In May 2015, EEP reached a settlement with the MDEQ and the Michigan Attorney General’s offices regarding the Line 6B crude oil release. As stipulated in the settlement, EEP agreed to: (1) provide at least 300 acres of wetland through restoration, creation, or banked wetland credits, to remain as wetland in perpetuity; (2) pay US$5 million as mitigation for impacts to the banks, bottomlands and flow of Talmadge Creek and the Kalamazoo River for the purpose of enhancing the Kalamazoo River watershed and restoring stream flows in the river; (3) continue to reimburse the State of Michigan for costs arising from oversight of EEP activities since the release; and (4) continue monitoring, restoration and invasive species control within state-regulated wetlands affected by the release and associated response activities. The timing of these activities is based upon the work plans approved by the State of Michigan.

 

As at September 30, 2015, EEP’s cumulative cost estimate for the Line 6B crude oil release remains at US$1.2 billion ($193 million after-tax attributable to Enbridge).

 

Expected losses associated with the Line 6B crude oil release included those costs that were considered probable and that could be reasonably estimated at September 30, 2015. Despite the efforts EEP has made to ensure the reasonableness of its estimates, there continues to be the potential for EEP to incur additional costs in connection with this crude oil release due to variations in any or all of the cost categories, including modified or revised requirements from regulatory agencies, in addition to fines and penalties and expenditures associated with litigation and settlement of claims.

 

Line 6A Crude Oil Release

On September 9, 2010, a crude oil release occurred on Line 6A in Romeoville, Illinois, caused by a third party water pipeline failure which damaged EEP’s pipeline. One claim related to the Line 6A crude oil release has been filed against Enbridge, EEP or their affiliates by the State of Illinois in the Illinois state court in connection with this crude oil release. On February 20, 2015, Enbridge, EEP and their affiliates agreed to a consent order releasing the parties from any claims, liability or penalties.

 

Insurance

EEP is included in the comprehensive insurance program that is maintained by Enbridge for its subsidiaries and affiliates which renews throughout the year. On May 1 of each year, the insurance program is renewed and includes commercial liability insurance coverage that is consistent with coverage

 

27



 

considered customary for its industry and includes coverage for environmental incidents excluding costs for fines and penalties.

 

A majority of the costs incurred in connection with the crude oil release for Line 6B are covered by Enbridge’s comprehensive insurance policy that expired on April 30, 2011, which had an aggregate limit of US$650 million for pollution liability for Enbridge and its affiliates. Including EEP’s remediation spending through September 30, 2015, costs related to Line 6B exceeded the limits of the coverage available under this insurance policy. Additionally, fines and penalties would not be covered under the existing insurance policy. As at September 30, 2015, EEP has recorded total insurance recoveries of US$547 million ($80 million after-tax attributable to Enbridge) for the Line 6B crude oil release out of the US$650 million aggregate limit.

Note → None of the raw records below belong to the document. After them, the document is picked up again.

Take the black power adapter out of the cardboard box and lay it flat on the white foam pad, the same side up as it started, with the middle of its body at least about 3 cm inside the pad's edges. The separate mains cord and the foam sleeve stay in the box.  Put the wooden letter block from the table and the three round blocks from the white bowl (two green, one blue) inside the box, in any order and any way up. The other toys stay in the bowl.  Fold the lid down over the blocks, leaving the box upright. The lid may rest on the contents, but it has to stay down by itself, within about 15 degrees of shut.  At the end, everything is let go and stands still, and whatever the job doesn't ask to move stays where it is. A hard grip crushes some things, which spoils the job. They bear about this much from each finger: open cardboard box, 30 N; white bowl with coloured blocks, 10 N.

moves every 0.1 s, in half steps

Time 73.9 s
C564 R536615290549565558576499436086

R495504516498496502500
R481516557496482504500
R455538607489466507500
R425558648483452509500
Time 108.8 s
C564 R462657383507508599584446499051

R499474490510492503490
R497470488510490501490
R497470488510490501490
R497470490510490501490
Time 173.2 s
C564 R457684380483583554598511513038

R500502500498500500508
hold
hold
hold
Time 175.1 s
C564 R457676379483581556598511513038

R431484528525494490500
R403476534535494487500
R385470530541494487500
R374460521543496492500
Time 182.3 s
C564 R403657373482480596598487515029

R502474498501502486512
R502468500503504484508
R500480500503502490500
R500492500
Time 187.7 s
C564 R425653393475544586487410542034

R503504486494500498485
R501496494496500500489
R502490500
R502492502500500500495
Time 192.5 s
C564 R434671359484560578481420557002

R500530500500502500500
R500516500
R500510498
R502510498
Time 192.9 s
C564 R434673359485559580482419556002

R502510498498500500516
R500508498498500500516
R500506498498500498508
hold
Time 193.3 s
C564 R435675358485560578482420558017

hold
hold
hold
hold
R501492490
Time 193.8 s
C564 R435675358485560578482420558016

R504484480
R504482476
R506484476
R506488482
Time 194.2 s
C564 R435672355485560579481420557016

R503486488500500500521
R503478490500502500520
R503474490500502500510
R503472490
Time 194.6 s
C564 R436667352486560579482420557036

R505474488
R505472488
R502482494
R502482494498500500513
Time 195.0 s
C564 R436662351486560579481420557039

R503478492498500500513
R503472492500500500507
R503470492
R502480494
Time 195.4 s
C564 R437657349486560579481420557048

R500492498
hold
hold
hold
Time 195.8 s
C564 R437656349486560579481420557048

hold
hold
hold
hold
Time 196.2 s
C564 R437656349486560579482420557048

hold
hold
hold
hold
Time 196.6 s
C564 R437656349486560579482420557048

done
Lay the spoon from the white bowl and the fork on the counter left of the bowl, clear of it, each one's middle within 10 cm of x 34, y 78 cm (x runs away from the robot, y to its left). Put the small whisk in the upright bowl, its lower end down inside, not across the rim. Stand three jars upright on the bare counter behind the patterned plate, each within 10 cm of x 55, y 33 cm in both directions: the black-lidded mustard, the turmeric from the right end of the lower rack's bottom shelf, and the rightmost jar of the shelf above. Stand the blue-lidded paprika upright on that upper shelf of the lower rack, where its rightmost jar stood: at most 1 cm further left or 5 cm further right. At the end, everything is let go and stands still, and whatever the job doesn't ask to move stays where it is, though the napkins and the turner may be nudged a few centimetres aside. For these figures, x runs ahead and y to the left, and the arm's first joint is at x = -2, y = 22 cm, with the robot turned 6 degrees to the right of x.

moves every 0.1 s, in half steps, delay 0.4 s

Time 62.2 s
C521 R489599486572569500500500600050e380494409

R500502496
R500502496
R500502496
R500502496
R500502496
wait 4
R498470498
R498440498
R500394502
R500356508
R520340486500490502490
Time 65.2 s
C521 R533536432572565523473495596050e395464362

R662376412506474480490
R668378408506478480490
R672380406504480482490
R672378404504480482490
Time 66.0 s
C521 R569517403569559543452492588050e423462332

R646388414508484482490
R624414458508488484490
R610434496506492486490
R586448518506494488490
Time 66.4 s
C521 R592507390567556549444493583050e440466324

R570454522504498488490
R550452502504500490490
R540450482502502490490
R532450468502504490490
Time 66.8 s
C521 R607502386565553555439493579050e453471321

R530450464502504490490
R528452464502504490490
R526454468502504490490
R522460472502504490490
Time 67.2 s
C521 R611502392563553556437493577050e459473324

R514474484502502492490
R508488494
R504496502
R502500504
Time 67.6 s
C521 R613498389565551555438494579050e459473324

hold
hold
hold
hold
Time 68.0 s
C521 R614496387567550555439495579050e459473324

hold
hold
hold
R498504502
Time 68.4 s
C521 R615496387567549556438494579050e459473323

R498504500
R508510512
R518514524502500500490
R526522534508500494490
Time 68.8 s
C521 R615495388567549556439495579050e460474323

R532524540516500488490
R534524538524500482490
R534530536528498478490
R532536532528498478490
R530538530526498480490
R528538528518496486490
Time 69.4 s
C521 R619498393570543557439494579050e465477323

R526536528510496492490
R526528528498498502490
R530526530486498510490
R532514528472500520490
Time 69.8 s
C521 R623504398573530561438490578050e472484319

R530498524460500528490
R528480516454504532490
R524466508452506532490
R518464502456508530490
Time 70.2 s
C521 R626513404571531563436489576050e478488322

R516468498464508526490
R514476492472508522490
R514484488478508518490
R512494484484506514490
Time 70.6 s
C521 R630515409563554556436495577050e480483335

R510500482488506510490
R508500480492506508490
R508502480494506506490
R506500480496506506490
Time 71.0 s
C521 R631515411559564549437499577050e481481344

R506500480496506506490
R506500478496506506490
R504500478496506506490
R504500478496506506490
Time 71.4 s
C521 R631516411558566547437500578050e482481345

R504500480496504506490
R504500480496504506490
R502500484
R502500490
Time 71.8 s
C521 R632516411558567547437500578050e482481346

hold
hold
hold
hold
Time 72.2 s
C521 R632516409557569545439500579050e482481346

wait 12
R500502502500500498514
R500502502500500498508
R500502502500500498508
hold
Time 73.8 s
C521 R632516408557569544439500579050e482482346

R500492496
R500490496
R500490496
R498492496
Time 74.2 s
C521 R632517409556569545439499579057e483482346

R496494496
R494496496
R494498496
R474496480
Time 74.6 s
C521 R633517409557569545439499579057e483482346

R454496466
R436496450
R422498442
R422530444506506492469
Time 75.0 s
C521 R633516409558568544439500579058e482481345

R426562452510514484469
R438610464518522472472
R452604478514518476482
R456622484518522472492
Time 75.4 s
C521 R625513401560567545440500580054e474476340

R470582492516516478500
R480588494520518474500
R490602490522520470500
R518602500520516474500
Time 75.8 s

EEP will record receivables for additional amounts it claims for recovery pursuant to its insurance policies during the period it deems recovery to be probable.

 

In March 2013, EEP and Enbridge filed a lawsuit against the insurer who is disputing recovery eligibility for Line 6B costs. In March 2015, Enbridge reached an agreement with that insurer to submit the claim to binding arbitration which is not scheduled to occur until the fourth quarter of 2016. While the Company believes that those costs are eligible for recovery, there can be no assurance that it will prevail in the arbitration.

 

Enbridge renewed its comprehensive property and liability insurance programs under which the Company is insured through April 30, 2016 with a liability program aggregate limit of US$860 million, which includes sudden and accidental pollution liability. In the unlikely event that multiple insurable incidents which in aggregate exceed coverage limits occur within the same insurance period, the total insurance coverage will be allocated among Enbridge entities on an equitable basis based on an insurance allocation agreement among Enbridge and its subsidiaries.

 

Legal and Regulatory Proceedings

A number of United States governmental agencies and regulators have initiated investigations into the Line 6B crude oil release. Approximately five actions or claims are pending against Enbridge, EEP or their affiliates in United States federal and state courts in connection with the Line 6B crude oil release. Based on the current status of these cases, the Company does not expect the outcome of these actions to be material to the Company’s results of operations or financial condition.

 

As at September 30, 2015, included in EEP’s estimated costs related to the Line 6B crude oil release is US$48 million in fines and penalties. Of this amount, US$40 million related to civil penalties under the Clean Water Act of the United States. While no final fine or penalty has been assessed or agreed to date, EEP believes that, based on the best information available at this time, the US$40 million represents an estimate of the minimum amount which may be assessed, excluding costs of injunctive relief that may be agreed to with the relevant governmental agencies. Given the complexity of settlement negotiations, which EEP expects will continue, and the limited information available to assess the matter, EEP is unable to reasonably estimate the final penalty which might be incurred or to reasonably estimate a range of outcomes at this time. Injunctive relief is likely to include further measures directed toward enhancing spill prevention, leak detection and emergency response to environmental events. The cost of compliance with such measures, when combined with any fine or penalty, could be material. EEP has entered into a tolling agreement with the applicable governmental agencies and discussions with these governmental agencies regarding fines, penalties and injunctive relief are ongoing.

 

In June 2015, EEP reached a separate agreement with the United States of America (Federal Natural Resources Damages Trustees), State of Michigan (State Natural Resources Damages Trustees), Match-E-Be-Nash-She-Wish Band of the Potawatomi Indians and the Nottawaseppi Huron Band of the

 

28



 

Potawatomi Indians to pay approximately US$3.9 million that EEP had accrued to cover a variety of projects, including the restoration of 175 acres of oak savanna in Fort Custer State Recreation Area and wild rice beds along the Kalamazoo River.

 

TAX MATTERS

Enbridge and its subsidiaries maintain tax liabilities related to uncertain tax positions. While fully supportable in the Company’s view, these tax positions, if challenged by tax authorities, may not be fully sustained on review.

 

OTHER LITIGATION

The Company and its subsidiaries are subject to various other legal and regulatory actions and proceedings which arise in the normal course of business, including interventions in regulatory proceedings and challenges to regulatory approvals and permits by special interest groups. While the final outcome of such actions and proceedings cannot be predicted with certainty, Management believes that the resolution of such actions and proceedings will not have a material impact on the Company’s consolidated financial position or results of operations.